女性たちは日常的に「期限」を意識せざるを得ない状況に置かれています。
「若さこそが女性の価値だ」といった固定観念にさらされ、高齢出産にまつわるリスクの情報ばかりが強調されがちです。
しかし現実には、男性の年齢が上がることによっても、不妊や流産といったさまざまな問題が生じることがあります。
その影響を受けるのは結局、女性なのです。にもかかわらず、男性側のリスクについての認知はまだまだ不十分です。
たとえば結婚相談所では、40歳を超えた男性が「子どもが欲しい」という理由で20代の女性を求める例も見られます。

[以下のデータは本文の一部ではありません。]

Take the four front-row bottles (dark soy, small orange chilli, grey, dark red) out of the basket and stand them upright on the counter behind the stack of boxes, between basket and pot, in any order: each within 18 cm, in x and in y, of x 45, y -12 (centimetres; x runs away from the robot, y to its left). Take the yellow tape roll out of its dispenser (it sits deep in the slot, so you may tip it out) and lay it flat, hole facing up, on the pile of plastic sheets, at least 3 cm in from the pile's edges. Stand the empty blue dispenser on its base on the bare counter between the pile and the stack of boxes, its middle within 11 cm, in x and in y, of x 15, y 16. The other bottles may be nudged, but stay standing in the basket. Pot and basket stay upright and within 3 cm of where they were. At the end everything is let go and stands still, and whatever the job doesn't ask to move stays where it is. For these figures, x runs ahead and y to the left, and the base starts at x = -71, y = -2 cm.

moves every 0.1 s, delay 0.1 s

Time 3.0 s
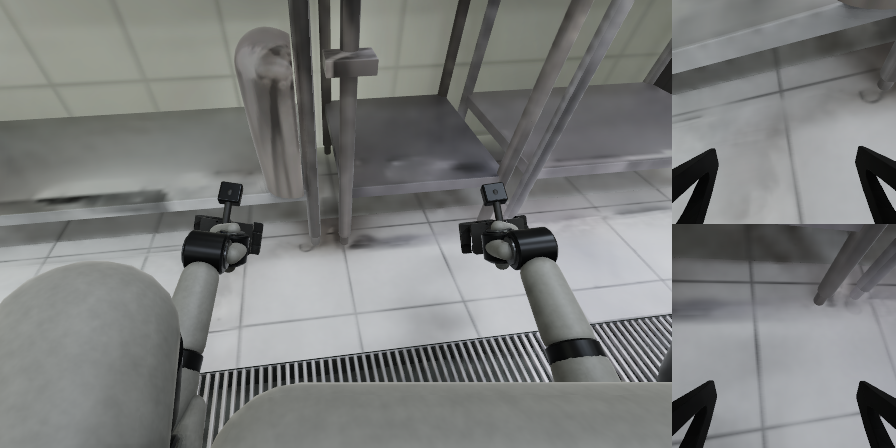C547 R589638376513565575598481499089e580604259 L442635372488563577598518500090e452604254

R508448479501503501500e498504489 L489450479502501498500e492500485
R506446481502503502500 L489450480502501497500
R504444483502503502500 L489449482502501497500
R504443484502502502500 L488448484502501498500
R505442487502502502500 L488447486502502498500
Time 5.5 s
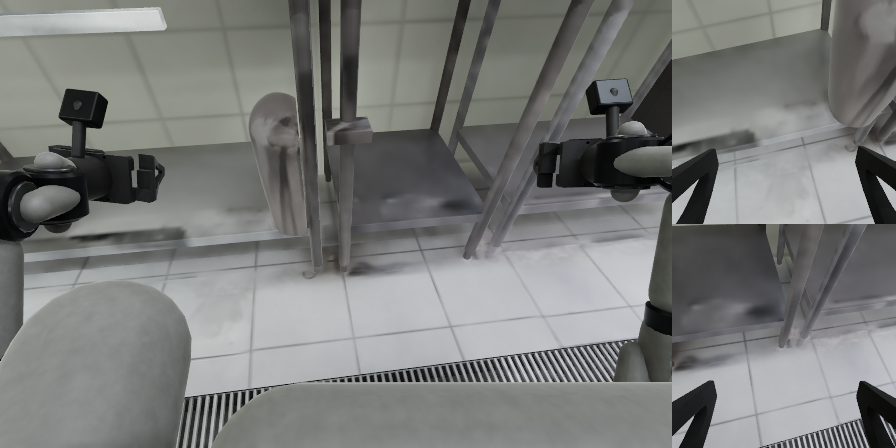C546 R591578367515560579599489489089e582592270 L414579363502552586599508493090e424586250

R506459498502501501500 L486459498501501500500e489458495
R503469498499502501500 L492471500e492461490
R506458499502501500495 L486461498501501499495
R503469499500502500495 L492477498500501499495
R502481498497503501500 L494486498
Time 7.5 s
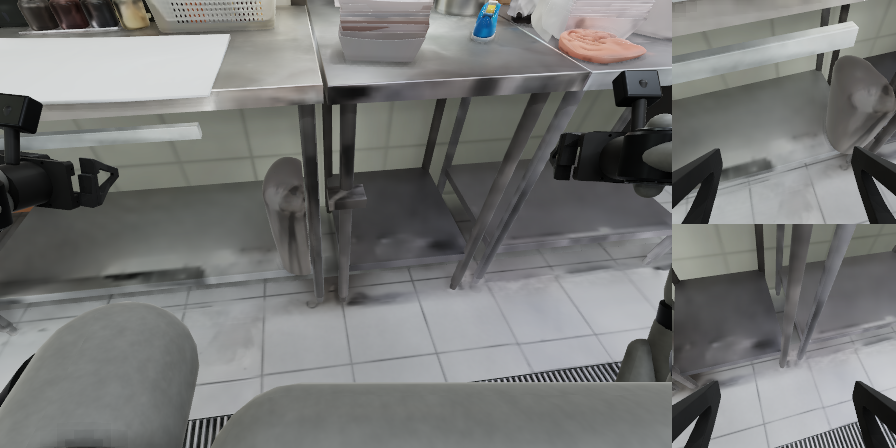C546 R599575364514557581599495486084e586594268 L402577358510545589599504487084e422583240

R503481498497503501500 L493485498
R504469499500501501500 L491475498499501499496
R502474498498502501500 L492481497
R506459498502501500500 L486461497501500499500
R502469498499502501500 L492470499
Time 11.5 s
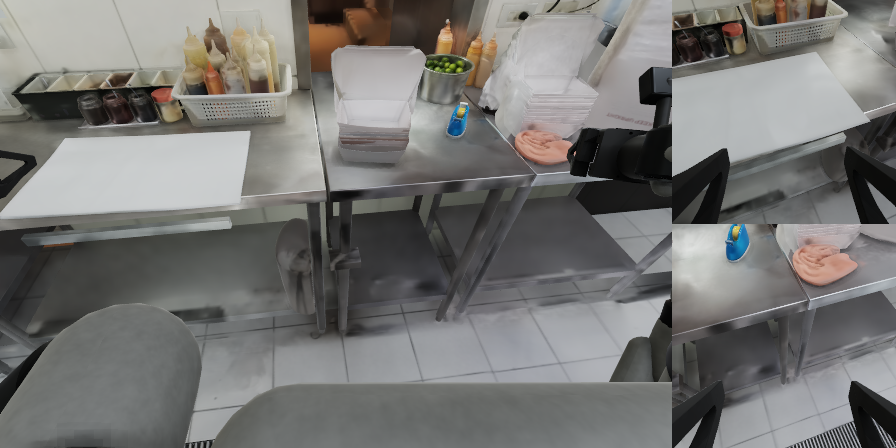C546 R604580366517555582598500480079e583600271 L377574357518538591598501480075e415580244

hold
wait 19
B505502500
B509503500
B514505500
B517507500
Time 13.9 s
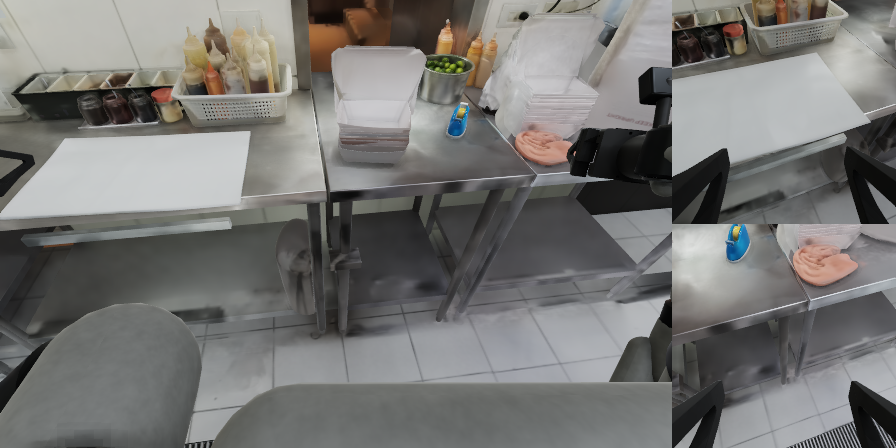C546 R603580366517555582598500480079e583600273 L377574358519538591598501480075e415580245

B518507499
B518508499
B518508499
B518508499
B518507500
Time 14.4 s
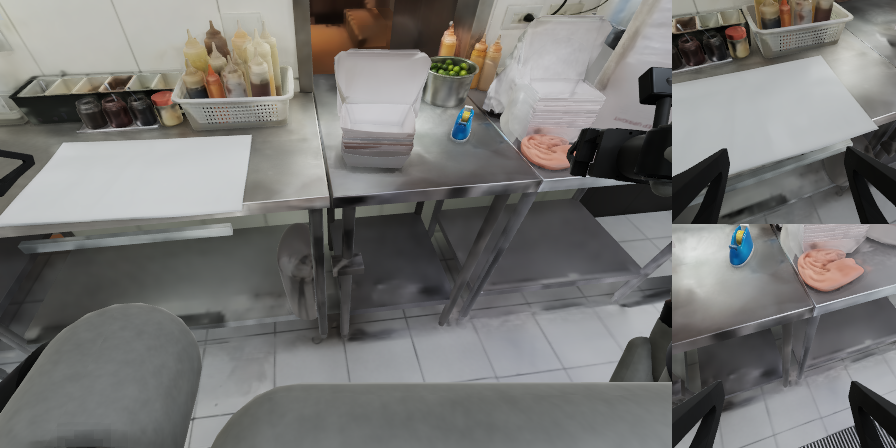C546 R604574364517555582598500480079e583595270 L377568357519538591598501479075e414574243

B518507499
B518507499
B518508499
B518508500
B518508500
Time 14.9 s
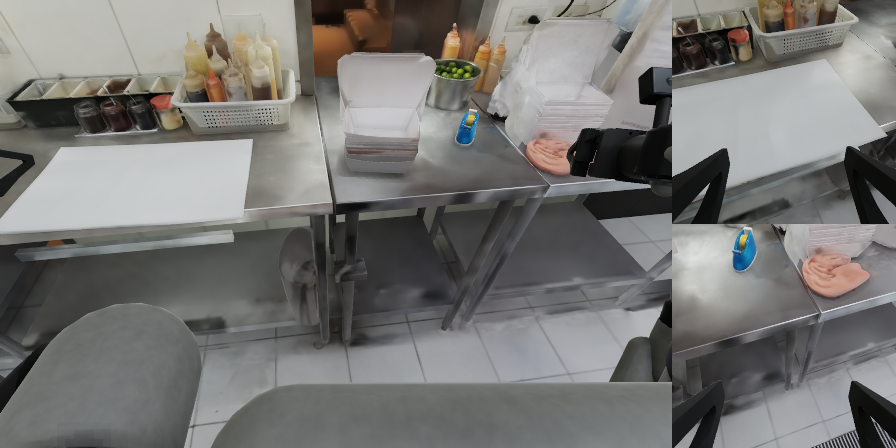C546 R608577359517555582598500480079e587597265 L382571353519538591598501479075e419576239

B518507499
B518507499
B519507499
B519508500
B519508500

このように、自身の年齢的な限界を意識せずにいる男性は少なくありません。
女性の出産年齢ばかりを問題視するのではなく、むしろ男性にも正しい知識と現実を伝える取り組みが必要ではないでしょうか。
さらに、順調に大学を卒業して社会に出るとすれば、平均的には23歳前後になります。
もしも入社から数年で産休を取れば、「空気が読めない」と陰口を叩かれることもあり得ます。
一定のキャリアを築いてから出産を選べば、「高齢出産」としてまた別の批判を受けることになるのではないでしょうか。

異議あり!少子化の責任を女性だけに押しつける風潮

百田氏が語った発言の本質は、単に高齢出産のリスクを指摘することではないと考えます。
その根底にあるのは、「女性に出産を促すためには、女性の権利を制限しても構わない」という差別的な価値観、さらには少子化の原因を一方的に女性に求めるという偏った見方ではないでしょうか。
過去にも、「少子化の最大の原因は、出産年齢の上昇にある」といった麻生太郎氏(当時自民党副総裁)の発言が報じられるなど、政治家たちの言葉からも、女性にのみ責任を押しつけるような思想が根深く社会に根付いていることがうかがえます。
妊娠や出産の当事者にはなり得ない男性たちが、政策決定の立場に立ち、まるで「女性が知識もなくのんびり構えているから少子化が進むのだ」と語るような姿勢には、強い憤りを感じざるを得ません。